Reports from the Bibliographic Bunker
Jed Birmingham on William S. Burroughs Collecting
#4: The Urgency Press Ripoff Edition of Time — Roy Pennington (1972). An Installment in Jed Birmingham’s series of the The Top 23 Most Interesting Burroughs Collectibles.
The Urgency Press Rip-Off bootleg of Time speaks for itself. Preach it, Roy!
This edition of TIME MAGAZINE by W. S. Burroughs is bought for you courtesy of Ugency Press Rip-Off using anarchist duplicator (a machine wih x a mond of its own). 5 runs of 99 copies each wre printed of which at least 20 wrer cocked-up and given away the rest you gotta pay for. We would have put the staples in the usual way , but the original had wider pages . . . anyway it is quite appropriate . . . at the risk of giving the game away allow me to explain: the column headings are sequitors, but often in reverse. What goes up, can go down.

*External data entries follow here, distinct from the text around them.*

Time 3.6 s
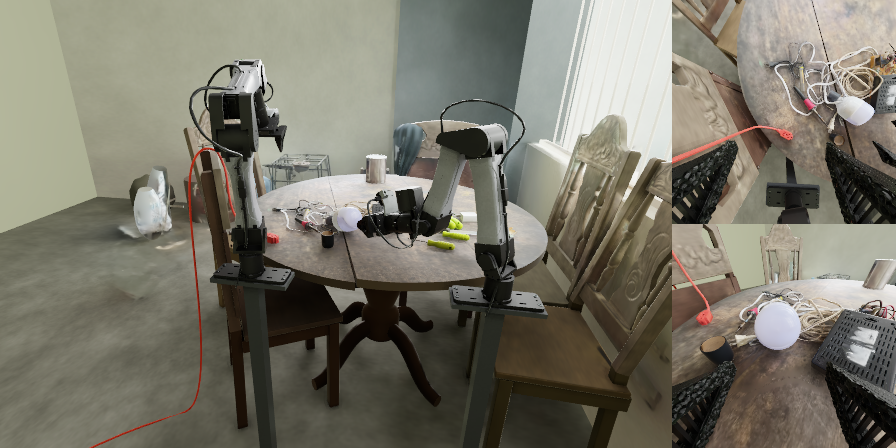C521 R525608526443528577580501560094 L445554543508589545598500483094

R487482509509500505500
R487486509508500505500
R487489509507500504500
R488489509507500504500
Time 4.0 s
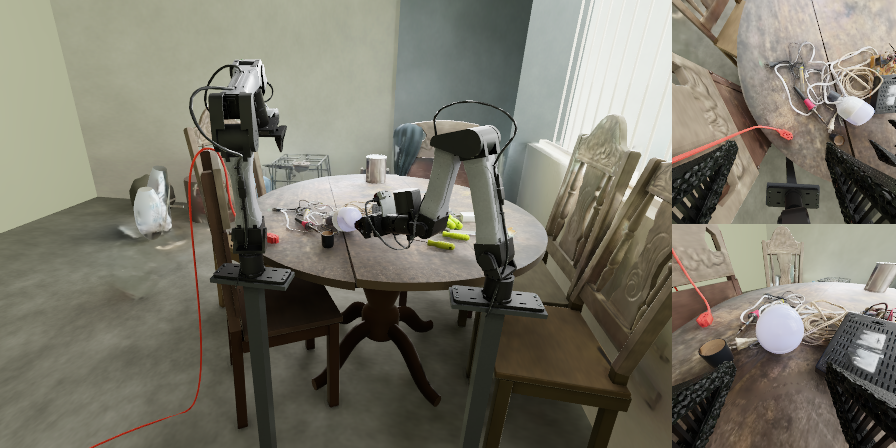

This work is a fine early example of the cut-up technique which burroughs has no disowned (see his recent interview in rolling stone) probably because it is too artificial. nevertheless we can find many familiar landmarks in the following pages. a medley of all his works. Even the inimitable Col. Sutton-Smith, a pre-echo of Burroughs in old-age retirement. (the arch exponent of the DO-EASY do it yourself get it together based on domestic rituals (see forthcoming rip-offs) . . . . . .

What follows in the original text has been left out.